Technology played a big part in the design, with projected touchscreen zones where you can play Angry Birds or browse Google books, scent machines using freshly cut grass and gingerbread scents, video walls controlled by a 3D mouse to zoom through Google Earth and an augmented reality window display.

Its not everyday you get to create a spaceship inside a store or specify custom clown machines and skill testers and design collectible pins but perhaps that's why this has been such a great project. 

Our clients Telstra and Google are the real stars here because without them we wouldn't have had the chance to create what I feel is our best brand experience work yet.

If you are in Melbourne please head down to the Telstra Icon store in Bourke Street and experience this `Androidified' environment for yourselves...and please tell your friends.

Thursday, 6 October 2011

Nanette Cameron Interior Design Tour - Crown Metropol

Director of leading Melbourne architect firm Bates Smart - Jeffery Copolov is not only an awarded interior designer but also a very generous man with his time.

During the 2 hour guided tour this week, myself and the NZ Interior Design Tour group were given amazing access to every key area of the huge commercial interior project consisting of 658 guest rooms.
This large hotel, the newest of the Crown Casino complex, from the outside seems like any other large hotel, but inside is quite a different experience.

In fact this project can be best described as a `boutique hotel' which has been achieved through clever design and details throughout.

We started the grand tour in the foyer of the hotel where the detail begins with a beautiful blue stone floor flowing from the outside pavement in using a diamond pattern.
As we step out of the elevator on the 28th floor the design starts to reveal itself with   custom designed carpets, textured wallpapers and beautiful artworks adorning each surface.
Level 28 itself showcases not only the best view in the property but the unique s-shape of the building maximising the outlook.
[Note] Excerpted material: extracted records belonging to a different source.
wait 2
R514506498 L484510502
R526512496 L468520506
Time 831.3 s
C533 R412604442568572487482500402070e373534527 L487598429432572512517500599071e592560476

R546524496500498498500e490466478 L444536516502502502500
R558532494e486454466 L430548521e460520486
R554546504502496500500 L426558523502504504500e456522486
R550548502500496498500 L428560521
Screens have been inserted into the large bar and restaurant space to create lovely positive and negative spaces throughout, each with their own identity.
The boutique feel becomes apparent with the custom carpets flowing throughout each space changing colour as you enter each zone, feature bookcases showcase a collection of colour matched classics and low and comfortable seating of different shapes and sizes is placed to maximise both views and conversation.
It is difficult to make such a large hotel space feel boutique, but this space certainly has achieved it. 
We next head into the leisure zones of the day spa and pool areas where the beauty of this design seems to reach even greater heights.
The first feature which strikes you in the pool area is the amazing oversized feature lights which accentuate the ceiling height of this space.
The pool itself is of course beautiful, covered on 3 sides with floor to ceiling glass and a solid ceiling, enabling use all year round.
As we walk toward the first of 3 different guest rooms, the hallway reveals a clever use of lighting, led lighting behind a patterned grate throws shadows and interest onto the ceiling, as well as tree like art installations around unexpected and often forgotten corners creating interest in a space which is often dull.
The best room in the hotel is The Apartment, a huge space featuring a large living and dining room, entrance hall, kitchen, walk in wardrobe, plunge bath and amazing views.
The interior has been designed to feel more like a home away from home than a hotel room, with lots of personal touches throughout.
Priced between $2,500 and $5,000 per night this room is available for exclusive guests who clearly have alot of disposable income.
There are a cluster of rooms connected by a private staircase straight to the spa in the hotel also which allows guests to come and go without needing to integrate with the rest of the hotel which is a nice feature.
What I found most interesting during this tour was understanding the process the design firm goes through to finalise a design for a project of this scale. A prototype of each room is created and reviewed by up to 50 different people to ensure it functions to the highest standard. Imagine having 50 clients all with feedback which you need to incorporate into the design...nightmare.
I will never look at a hotel in the same way again and am definitely going to book in to stay at this one very soon.

Saturday, 1 October 2011

Nanette Cameron Interior Design Tour 11 - Cloud House

I was lucky enough this week to take part in the Melbourne leg of the Nanette Cameron Interior Design Australia Tour. I studied interior design with Nanette in Auckland between 2006 and 2008 and took part in this fantastic tour in 2007 where myself and 26 others were inspired for 10 days straight, getting access to some of the countries leading architects and designers because of Nanette's amazing connections.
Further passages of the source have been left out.